Stimme des Richters geschont
Das Landgericht Hamburg hatte einen versuchten Totschlag verhandelt. Der Vorsitzende führte verschiedene Urkunden im Selbstleseverfahren ein: Alle Beteiligten erhielten einen Aktenordner mit Dokumenten, die sie innerhalb mehrerer Wochen lesen sollten. Gegen diese Anordnung erhob die Verteidigung Widerspruch, den das Gericht ignorierte. Der Angeklagte, der zu einer Freiheitsstrafe in Höhe von drei Jahren und vier Monaten verurteilt worden war, wehrte sich gegen das Urteil mit der Revision zum BGH. Er rügte unter anderem die Einführung der Urkunden im Selbstleseverfahren – ohne Erfolg.

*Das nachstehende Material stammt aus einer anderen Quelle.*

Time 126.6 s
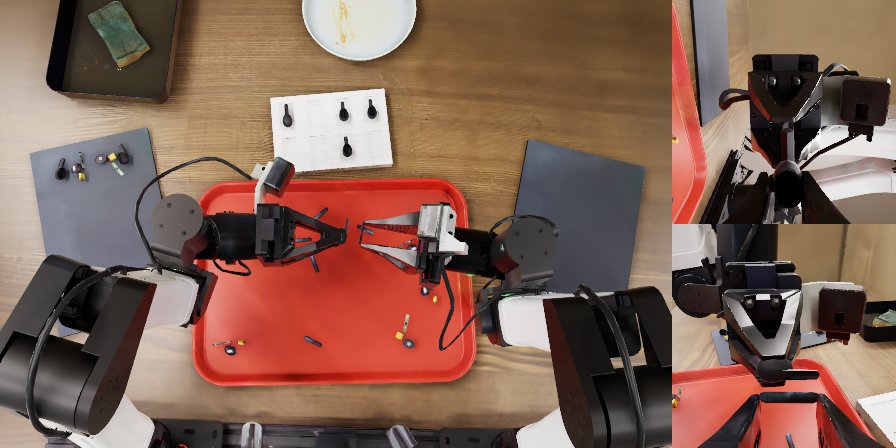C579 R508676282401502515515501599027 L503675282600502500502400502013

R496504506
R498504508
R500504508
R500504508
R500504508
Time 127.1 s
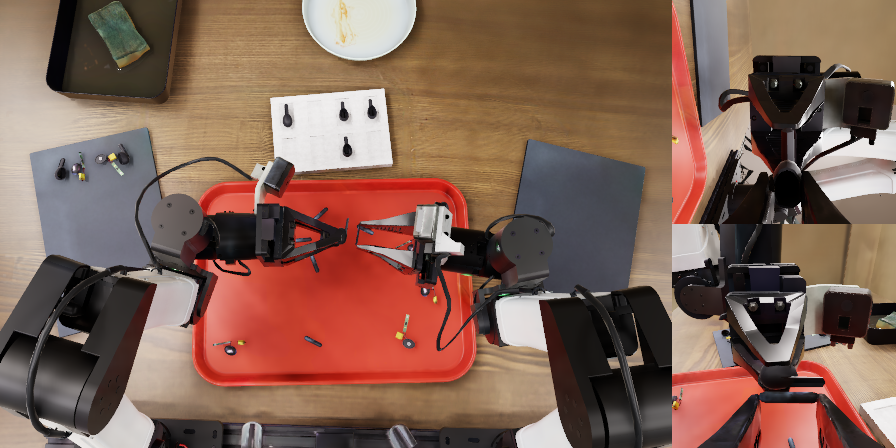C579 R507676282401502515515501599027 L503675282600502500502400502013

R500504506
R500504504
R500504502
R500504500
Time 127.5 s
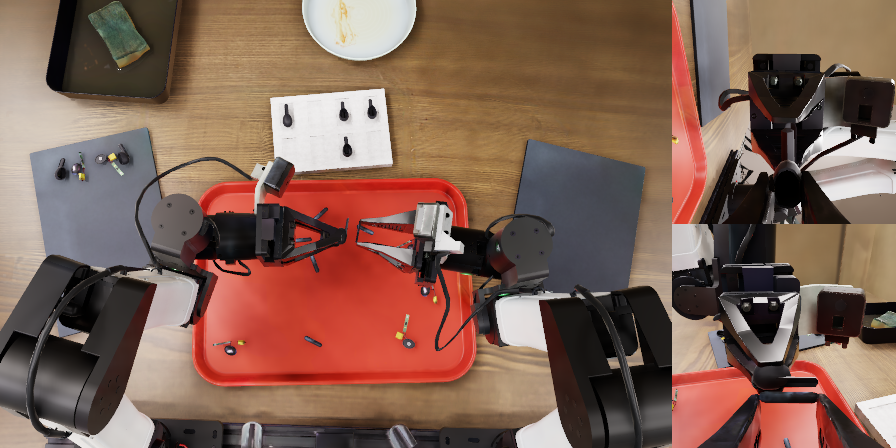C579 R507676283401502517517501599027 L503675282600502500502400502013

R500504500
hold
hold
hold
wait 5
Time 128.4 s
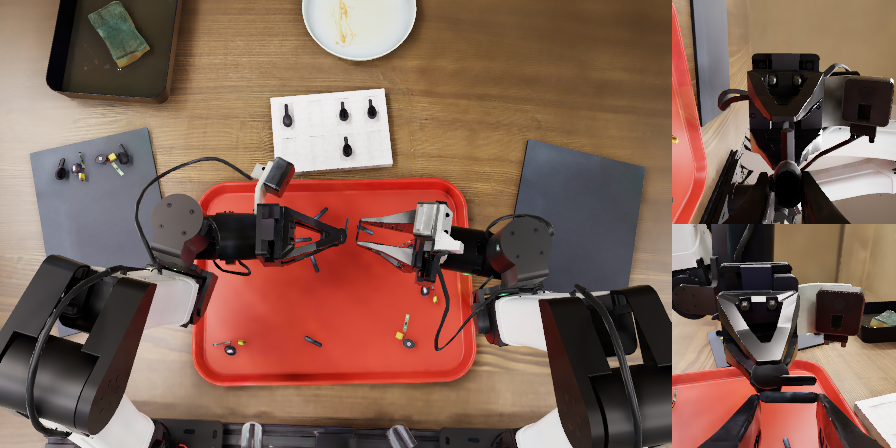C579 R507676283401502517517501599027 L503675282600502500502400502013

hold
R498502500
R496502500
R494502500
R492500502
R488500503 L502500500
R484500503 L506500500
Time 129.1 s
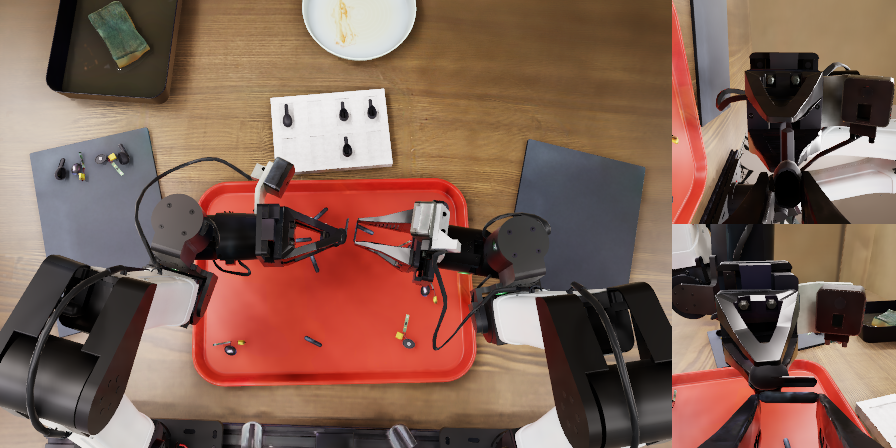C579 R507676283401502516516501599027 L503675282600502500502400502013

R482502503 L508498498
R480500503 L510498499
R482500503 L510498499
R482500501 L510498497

Kein abweichendes Urteil nach Bescheidung des Widerspruchs
Ein Urteil kann laut BGH nicht auf einem bloßen Verstoß gegen die Bescheidungspflicht nach § 249 Abs. 2 Satz 2 StPO beruhen. Er gibt damit seine bisherige gegenteilige Ansicht auf. Der Verfahrensfehler könne sich nicht auf das Urteil ausgewirkt haben, weil bei der Alternative „Verlesung der Urkunden durch den Vorsitzenden“ kein abweichendes Ergebnis zu erwarten gewesen wäre. Etwas anderes würde nur gelten, wenn der Angeklagte des Lesens nicht mächtig gewesen wäre, so die Karlsruher Richter. Daher verwarfen sie die Revision mit Beschluss vom 11.11.2020.

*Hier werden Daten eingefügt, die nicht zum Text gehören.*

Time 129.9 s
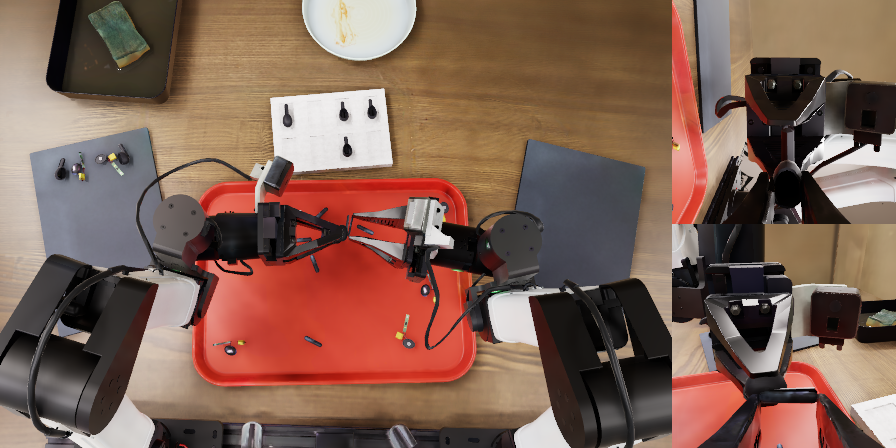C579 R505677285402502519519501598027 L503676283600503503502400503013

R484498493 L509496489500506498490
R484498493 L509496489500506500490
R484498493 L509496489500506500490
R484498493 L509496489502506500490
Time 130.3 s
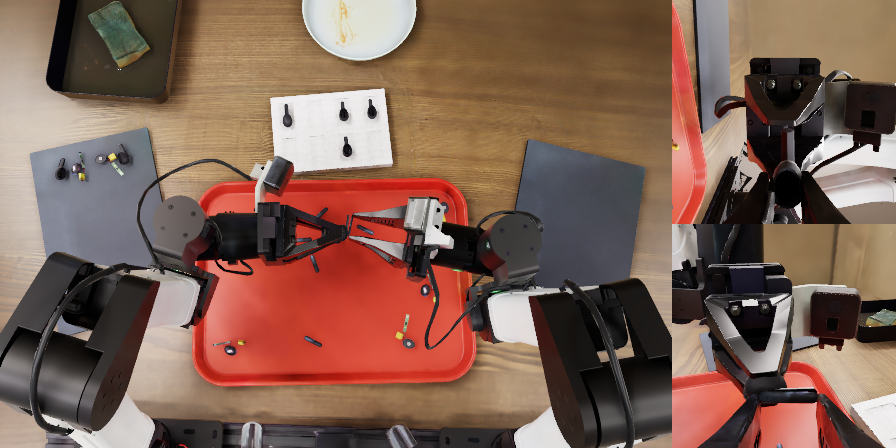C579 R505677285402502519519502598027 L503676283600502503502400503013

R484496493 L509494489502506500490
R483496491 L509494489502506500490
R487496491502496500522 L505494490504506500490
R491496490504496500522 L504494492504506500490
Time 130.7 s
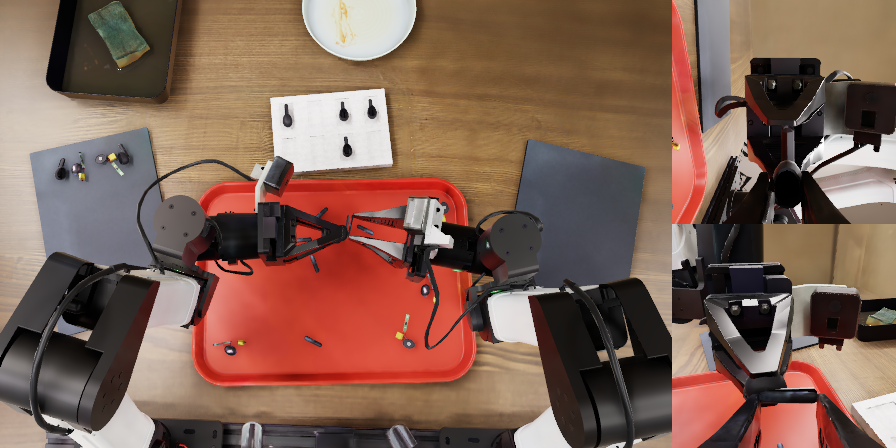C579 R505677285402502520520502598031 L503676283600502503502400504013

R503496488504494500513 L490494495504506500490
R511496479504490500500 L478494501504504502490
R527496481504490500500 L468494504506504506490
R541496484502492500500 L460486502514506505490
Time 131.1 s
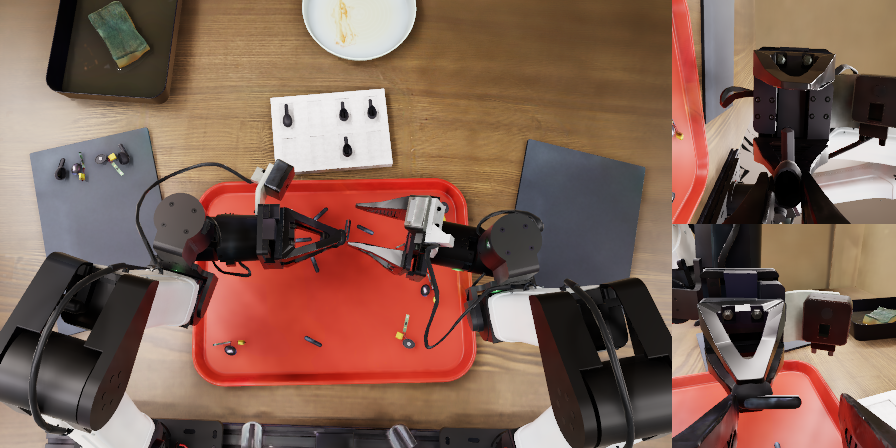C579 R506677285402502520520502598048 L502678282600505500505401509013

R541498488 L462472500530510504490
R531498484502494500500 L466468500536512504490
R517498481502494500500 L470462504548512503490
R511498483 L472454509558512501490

Gleichwertigkeit von Verlesen und Selbstlesen
Der Gesetzgeber hat dem 5. Strafsenat zufolge der Urkundenverlesung keinen Vorrang gegenüber dem Selbstlesen eingeräumt. Nur gesetzestechnisch liege eine Ausnahme von der Verlesung vor; sachlich gesehen seien beide Einführungsmethoden gleichwertig. Die Karlsruher Richter beziehen sich dabei auf die Gesetzesbegründung, die ausdrücklich von der Wahl zwischen zwei gleichwertigen Arten der Beweismitteleinführung spreche. Das Selbstleseverfahren biete auch Vorteile, so könne man beim Lesen das Tempo selbst bestimmen, vor- und zurückblättern, Passagen erneut lesen oder Ähnliches. Außerdem werde die Hauptverhandlung regelmäßig verkürzt, da auch außerhalb derselben gelesen werden könne. Verteidigungsmöglichkeiten würden nicht beschränkt, denn der Angeklagte könne auch in diesem Verfahren sein Erklärungsrecht nach § 257 StPO wahrnehmen.

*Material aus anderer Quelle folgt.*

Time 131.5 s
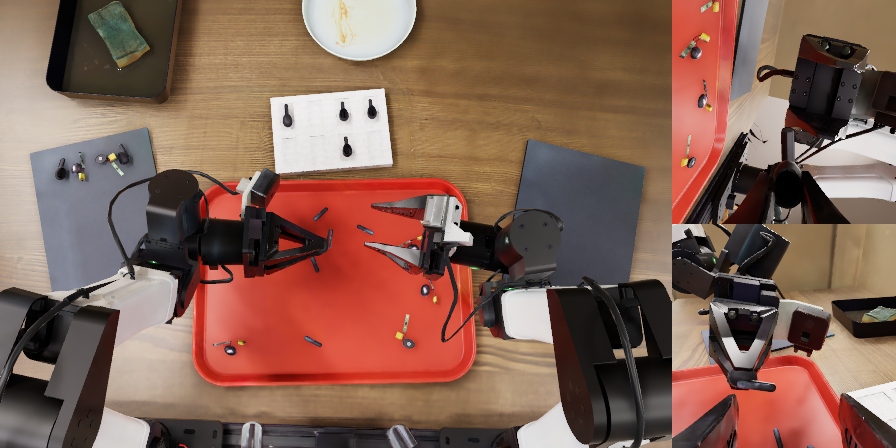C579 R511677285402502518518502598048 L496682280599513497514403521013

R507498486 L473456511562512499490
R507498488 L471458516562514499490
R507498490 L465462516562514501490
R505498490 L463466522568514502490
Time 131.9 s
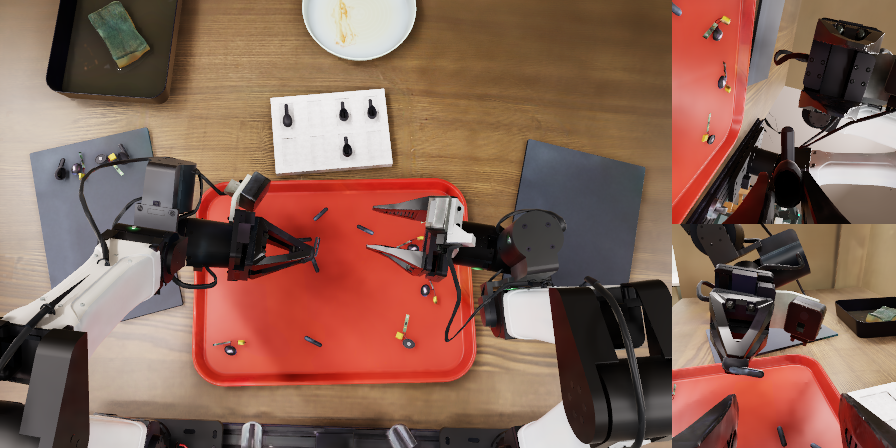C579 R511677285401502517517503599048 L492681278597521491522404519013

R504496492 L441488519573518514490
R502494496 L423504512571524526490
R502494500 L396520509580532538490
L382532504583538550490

Widerspruch gegen das „Wie“ oder das „Ob“ der Einführung
Die Möglichkeit, nach § 249 Abs. 2 Satz 2 StPO durch einen Widerspruch auf die Anordnung des Selbstleseverfahrens Einfluss auszuüben, könne sich einzig und allein auf die Wahl der Methode zur Einführung der Urkunde in das Verfahren beziehen. Dieser Widerspruch sei von einem Verwertungswiderspruch gegen die Einführung der Urkunden an sich zu unterscheiden.
zu BGH, Beschluss vom 11.11.2020 – 5 StR 197/20
Redaktion beck-aktuell, 5. Jan 2021.